In 1991, Marshall and associates proposed a CT classification system that identifies six different groups of patients with TBI, based on the type and severity of abnormalities seen on CT scan (Marshall et al., 1991
). To improve outcome prediction, the Rotterdam CT scoring system was developed in 2005 by Maas and colleagues, and is based on adding individual CT characteristics to the Marshall classification. These individual CT characteristics include: IVH and traumatic SAH (tSAH), and a detailed differentiation of mass lesions and basal cisterns (Maas et al., 2005
). The ability to stratify TBI patients is improved by adding tSAH, because this characteristic has been shown to be a strong independent predictor of outcome and mortality (Eisenberg et al., 1990
; Greene et al., 1996
; Kakarieka et al., 1994
; Ono et al., 2001
; Selladurai et al., 1992
; Servadei et al., 2002
). Furthermore, based on studies showing that patients with an epidural hematoma have a much better clinical prognosis than those with a subdural or intracerebral hematoma, the Rotterdam CT classification system distinguishes the type of mass lesion to provide additional discriminative value (Chestnut et al., 2000
; Gennarelli et al., 1982
).
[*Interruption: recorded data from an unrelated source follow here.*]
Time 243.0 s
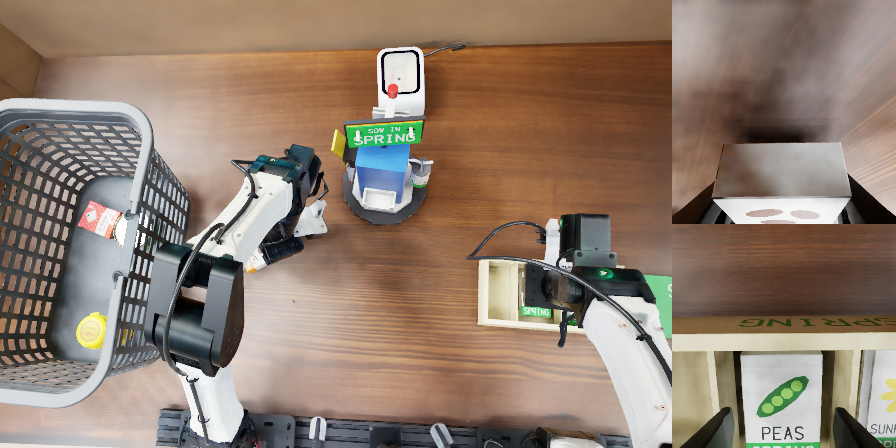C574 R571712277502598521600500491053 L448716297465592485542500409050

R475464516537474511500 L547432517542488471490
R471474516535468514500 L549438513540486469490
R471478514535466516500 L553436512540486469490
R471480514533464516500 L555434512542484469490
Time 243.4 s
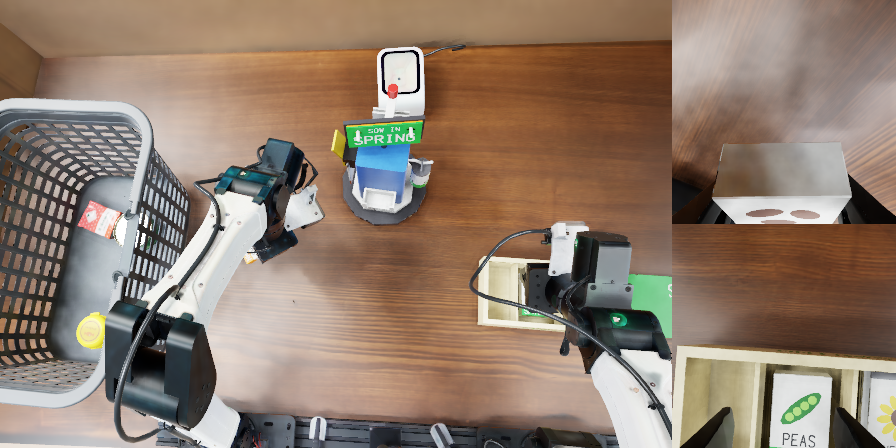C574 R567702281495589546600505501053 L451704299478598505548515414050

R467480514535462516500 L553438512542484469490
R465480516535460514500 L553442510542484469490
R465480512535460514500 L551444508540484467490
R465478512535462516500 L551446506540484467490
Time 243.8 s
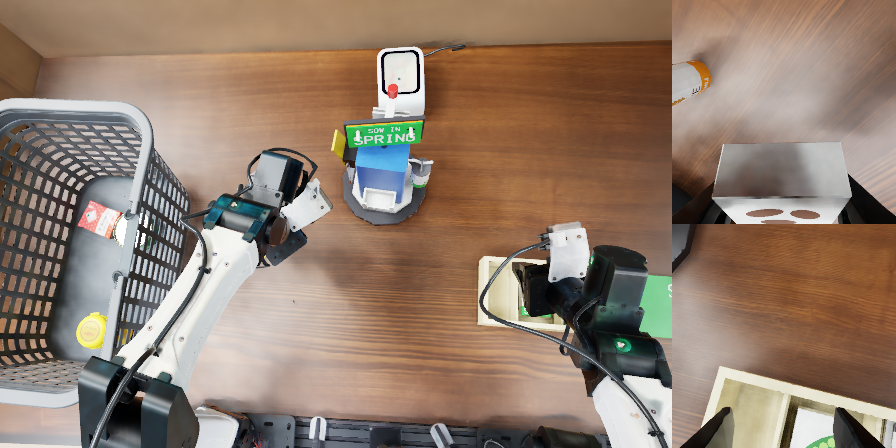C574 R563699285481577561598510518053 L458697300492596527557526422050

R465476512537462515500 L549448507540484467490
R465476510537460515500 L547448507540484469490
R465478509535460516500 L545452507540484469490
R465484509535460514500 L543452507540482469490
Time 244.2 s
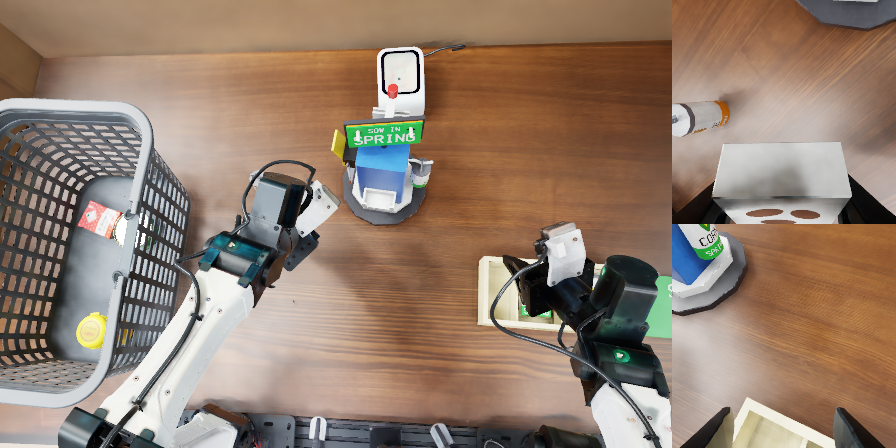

Both the Marshall and Rotterdam classification systems have been found to be predictive of clinical outcome, and are included in the international guidelines for clinical management and prognosis of TBI (Chestnut et al., 2000
The primary purpose of this study was to determine the agreement between independent observers of varying backgrounds when evaluating CT imaging features of TBI, including those used to categorize patients according to the Marshall and Rotterdam CT scoring systems. Our data show that there is no significant difference between multiple readers from varying backgrounds when assessing typical CT imaging features of TBI. Regardless of background, the reviewers scored an average kappa coefficient corresponding to an agreement of fair or better for all CT characteristics. Furthermore, the diagnostic accuracy achieved by all five readers was consistently high and did not significantly differ across the various CT imaging features.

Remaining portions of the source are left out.